The considerations drawn in this systemic review should be interpreted in the light of some limitations including the limited number of in vivo studies; the different parameters taken into account by each study and the lack of robust data on dosage, side effects and teratogenic effects. Moreover, although the quality of the studies was satisfactory overall, due to the high heterogeneity, the certainly of this evidence has been rated as moderate. Finally, the present review was not registered in the PROSPERO database.
Resveratrol is generally considered safe and well tolerated when consumed in moderate amounts through diet and in supplemental doses up to 5 g/day for a month [50,51]; however, the safety of high-dose supplementation, particularly over long periods, remains unclear. Potential side effects include gastrointestinal disturbances and interactions with medications. Therefore, it is crucial to conduct further and larger studies to determine the safe and effective dosage of resveratrol for improving female fertility. Considering its limited absorption after oral administration, particular attention should also be paid to resveratrol’s bioavailability and, in particular, to the different resveratrol-based technologies that can ameliorate resveratrol’s pharmacokinetic characteristics, exploiting its biopharmaceutical potential [52].

5. Conclusions

In conclusion, although it is not possible to define conclusive indications on resveratrol supplementation, the current evidence suggests that its utilization for women seeking fertility and during pregnancy could significantly and positively impact reproductive outcomes, particularly because of its potential therapeutic effects in improving ovarian function.

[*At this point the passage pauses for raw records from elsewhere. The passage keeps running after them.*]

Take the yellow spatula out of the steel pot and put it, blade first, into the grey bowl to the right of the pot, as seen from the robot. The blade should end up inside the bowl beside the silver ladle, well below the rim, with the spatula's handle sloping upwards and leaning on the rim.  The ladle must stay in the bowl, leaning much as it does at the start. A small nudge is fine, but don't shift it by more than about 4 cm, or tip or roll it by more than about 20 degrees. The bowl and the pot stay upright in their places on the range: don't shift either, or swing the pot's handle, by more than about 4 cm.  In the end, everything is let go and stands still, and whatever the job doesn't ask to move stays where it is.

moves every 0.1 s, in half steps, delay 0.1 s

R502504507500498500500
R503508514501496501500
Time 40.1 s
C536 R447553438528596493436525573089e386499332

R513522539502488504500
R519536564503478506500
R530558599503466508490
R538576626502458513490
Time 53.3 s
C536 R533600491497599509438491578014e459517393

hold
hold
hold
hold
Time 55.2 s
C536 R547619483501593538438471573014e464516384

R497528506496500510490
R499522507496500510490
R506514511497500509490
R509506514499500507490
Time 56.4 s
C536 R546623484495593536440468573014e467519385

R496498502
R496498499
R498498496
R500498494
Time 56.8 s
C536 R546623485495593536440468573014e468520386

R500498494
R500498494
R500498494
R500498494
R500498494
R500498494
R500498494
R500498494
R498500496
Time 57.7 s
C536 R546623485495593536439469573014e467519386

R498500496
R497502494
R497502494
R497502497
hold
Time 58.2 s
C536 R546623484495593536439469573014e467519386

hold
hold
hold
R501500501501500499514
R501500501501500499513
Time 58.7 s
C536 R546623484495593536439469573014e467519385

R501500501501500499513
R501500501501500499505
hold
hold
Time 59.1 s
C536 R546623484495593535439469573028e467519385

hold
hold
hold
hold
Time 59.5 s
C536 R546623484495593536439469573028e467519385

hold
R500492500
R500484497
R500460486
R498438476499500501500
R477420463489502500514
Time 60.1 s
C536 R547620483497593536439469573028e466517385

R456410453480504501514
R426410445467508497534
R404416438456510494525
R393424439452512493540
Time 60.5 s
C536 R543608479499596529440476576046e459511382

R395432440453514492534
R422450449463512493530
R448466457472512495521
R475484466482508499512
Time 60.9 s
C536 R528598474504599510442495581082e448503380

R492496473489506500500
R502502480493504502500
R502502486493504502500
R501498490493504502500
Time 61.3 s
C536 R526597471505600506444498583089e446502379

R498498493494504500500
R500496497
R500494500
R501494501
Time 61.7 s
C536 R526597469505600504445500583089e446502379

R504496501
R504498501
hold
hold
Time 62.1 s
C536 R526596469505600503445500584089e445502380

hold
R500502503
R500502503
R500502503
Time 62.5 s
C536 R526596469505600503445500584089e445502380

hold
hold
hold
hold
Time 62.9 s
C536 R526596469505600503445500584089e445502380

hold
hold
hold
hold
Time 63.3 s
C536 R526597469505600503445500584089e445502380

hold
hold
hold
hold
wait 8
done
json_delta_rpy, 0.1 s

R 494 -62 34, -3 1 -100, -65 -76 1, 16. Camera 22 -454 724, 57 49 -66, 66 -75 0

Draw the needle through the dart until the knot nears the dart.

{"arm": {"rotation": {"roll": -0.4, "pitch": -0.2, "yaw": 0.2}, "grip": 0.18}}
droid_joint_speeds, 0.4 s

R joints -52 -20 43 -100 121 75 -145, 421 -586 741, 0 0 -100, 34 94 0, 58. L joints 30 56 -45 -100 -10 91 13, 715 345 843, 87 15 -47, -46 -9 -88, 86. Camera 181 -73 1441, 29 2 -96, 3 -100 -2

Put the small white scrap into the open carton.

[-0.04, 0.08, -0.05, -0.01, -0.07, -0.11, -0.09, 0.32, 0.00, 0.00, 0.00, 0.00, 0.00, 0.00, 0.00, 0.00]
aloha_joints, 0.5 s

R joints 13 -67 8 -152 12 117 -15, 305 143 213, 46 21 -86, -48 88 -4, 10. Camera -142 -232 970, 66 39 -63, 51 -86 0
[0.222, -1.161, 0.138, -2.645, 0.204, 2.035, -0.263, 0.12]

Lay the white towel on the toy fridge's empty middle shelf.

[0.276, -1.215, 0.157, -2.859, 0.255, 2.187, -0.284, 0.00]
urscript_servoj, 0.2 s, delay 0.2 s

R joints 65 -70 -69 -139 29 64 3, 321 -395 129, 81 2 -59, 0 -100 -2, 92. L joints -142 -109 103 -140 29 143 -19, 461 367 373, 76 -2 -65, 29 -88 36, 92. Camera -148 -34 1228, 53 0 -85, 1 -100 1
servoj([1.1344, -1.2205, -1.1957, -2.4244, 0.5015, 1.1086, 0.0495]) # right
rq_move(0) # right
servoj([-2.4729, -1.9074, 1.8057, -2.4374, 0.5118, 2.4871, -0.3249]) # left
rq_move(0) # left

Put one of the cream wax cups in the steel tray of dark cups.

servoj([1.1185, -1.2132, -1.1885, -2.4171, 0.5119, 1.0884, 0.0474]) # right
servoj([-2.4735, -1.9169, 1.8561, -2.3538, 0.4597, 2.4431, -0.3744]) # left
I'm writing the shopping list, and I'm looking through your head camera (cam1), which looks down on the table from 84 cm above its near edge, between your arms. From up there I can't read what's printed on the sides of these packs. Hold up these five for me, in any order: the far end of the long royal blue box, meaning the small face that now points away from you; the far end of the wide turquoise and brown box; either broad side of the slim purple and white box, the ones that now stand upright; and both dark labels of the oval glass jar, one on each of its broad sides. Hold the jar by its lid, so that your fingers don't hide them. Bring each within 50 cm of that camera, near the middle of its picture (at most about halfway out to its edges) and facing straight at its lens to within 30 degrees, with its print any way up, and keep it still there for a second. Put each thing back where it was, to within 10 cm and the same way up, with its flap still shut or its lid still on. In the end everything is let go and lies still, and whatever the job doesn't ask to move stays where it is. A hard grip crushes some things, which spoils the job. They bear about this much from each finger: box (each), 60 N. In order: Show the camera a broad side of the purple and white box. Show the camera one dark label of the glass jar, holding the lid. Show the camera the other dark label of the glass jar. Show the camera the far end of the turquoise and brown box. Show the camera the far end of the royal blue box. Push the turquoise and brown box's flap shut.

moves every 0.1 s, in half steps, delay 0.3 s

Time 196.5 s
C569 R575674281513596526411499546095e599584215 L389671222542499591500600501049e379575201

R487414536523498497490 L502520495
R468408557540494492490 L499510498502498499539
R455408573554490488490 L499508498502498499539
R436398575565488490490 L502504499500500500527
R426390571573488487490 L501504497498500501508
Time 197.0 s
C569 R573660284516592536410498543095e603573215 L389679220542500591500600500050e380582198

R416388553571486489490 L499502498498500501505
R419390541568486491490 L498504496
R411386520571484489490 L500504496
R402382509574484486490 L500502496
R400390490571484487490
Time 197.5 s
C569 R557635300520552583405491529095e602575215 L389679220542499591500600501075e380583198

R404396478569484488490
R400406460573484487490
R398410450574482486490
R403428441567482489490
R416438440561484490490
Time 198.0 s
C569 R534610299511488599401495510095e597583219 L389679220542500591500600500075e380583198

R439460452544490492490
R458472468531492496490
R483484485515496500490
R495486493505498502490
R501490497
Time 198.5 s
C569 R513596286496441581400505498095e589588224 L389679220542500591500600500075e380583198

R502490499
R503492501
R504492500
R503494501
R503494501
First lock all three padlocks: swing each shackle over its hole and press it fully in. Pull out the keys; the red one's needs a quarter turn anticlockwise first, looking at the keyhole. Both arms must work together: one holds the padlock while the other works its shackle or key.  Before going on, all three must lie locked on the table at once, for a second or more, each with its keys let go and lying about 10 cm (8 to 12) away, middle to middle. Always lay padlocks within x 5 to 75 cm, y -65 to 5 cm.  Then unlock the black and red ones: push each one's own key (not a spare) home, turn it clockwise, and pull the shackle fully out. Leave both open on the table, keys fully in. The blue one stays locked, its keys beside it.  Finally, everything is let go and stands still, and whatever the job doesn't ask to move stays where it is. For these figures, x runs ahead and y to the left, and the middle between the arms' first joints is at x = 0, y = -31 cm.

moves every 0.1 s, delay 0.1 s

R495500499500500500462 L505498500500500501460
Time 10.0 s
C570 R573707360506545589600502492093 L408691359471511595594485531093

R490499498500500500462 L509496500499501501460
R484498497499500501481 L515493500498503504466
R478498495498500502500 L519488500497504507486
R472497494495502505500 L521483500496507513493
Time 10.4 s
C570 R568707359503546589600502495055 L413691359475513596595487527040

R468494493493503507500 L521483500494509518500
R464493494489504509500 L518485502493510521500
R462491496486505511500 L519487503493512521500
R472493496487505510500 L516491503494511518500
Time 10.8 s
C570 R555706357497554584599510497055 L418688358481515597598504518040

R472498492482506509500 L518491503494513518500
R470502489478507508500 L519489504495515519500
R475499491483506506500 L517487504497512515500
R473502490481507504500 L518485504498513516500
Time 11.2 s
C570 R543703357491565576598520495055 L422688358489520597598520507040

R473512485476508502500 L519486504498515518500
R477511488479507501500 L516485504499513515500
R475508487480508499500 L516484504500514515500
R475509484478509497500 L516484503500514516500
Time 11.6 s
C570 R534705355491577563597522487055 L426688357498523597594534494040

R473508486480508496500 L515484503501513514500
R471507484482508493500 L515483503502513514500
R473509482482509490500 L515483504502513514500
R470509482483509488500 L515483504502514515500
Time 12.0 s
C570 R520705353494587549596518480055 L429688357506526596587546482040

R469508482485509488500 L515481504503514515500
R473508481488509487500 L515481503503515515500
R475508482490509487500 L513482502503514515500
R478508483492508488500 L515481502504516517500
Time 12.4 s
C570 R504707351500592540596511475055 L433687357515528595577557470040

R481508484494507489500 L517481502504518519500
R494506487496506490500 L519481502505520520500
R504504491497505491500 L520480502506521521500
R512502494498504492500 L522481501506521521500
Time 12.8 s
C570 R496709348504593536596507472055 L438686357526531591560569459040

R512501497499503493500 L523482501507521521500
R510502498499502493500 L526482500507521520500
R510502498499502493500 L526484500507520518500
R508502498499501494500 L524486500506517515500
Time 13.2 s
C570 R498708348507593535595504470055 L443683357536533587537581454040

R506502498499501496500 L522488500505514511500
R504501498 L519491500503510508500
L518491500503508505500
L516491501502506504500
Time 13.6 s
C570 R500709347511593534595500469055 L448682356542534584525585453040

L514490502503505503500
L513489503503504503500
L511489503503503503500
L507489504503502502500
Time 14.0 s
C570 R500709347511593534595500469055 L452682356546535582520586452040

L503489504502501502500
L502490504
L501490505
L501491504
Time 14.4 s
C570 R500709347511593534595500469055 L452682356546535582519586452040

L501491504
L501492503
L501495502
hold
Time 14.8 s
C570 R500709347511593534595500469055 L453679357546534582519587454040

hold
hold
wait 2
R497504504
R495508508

Further studies are needed to better understand resveratrol’s potential in women in order to define the optimal doses and periods of intake to maximize beneficial effects and to prevent adverse effects on implantation, subsequent pregnancy and the fetus.

Author Contributions

Conceptualization, A.B. and M.C.; methodology, D.K.Y.; validation, V.G., J.S. and S.C.; formal analysis, D.P.; investigation, P.C.; data curation, P.C.; writing—original draft preparation, L.B. and A.B.; writing—review and editing, F.R.; visualization, J.G.; supervision, L.S.; project administration, A.B. All authors have read and agreed to the published version of the manuscript.

Funding

This research received no external funding.

Conflicts of Interest

Authors Damiano Pizzol and Susanna Caminada were employed by Eni SpA, but the paper is not reflecting a company involvement. The remaining authors declare that the research was conducted in the absence of any commercial or financial relationships that could be construed as a potential conflict of interest.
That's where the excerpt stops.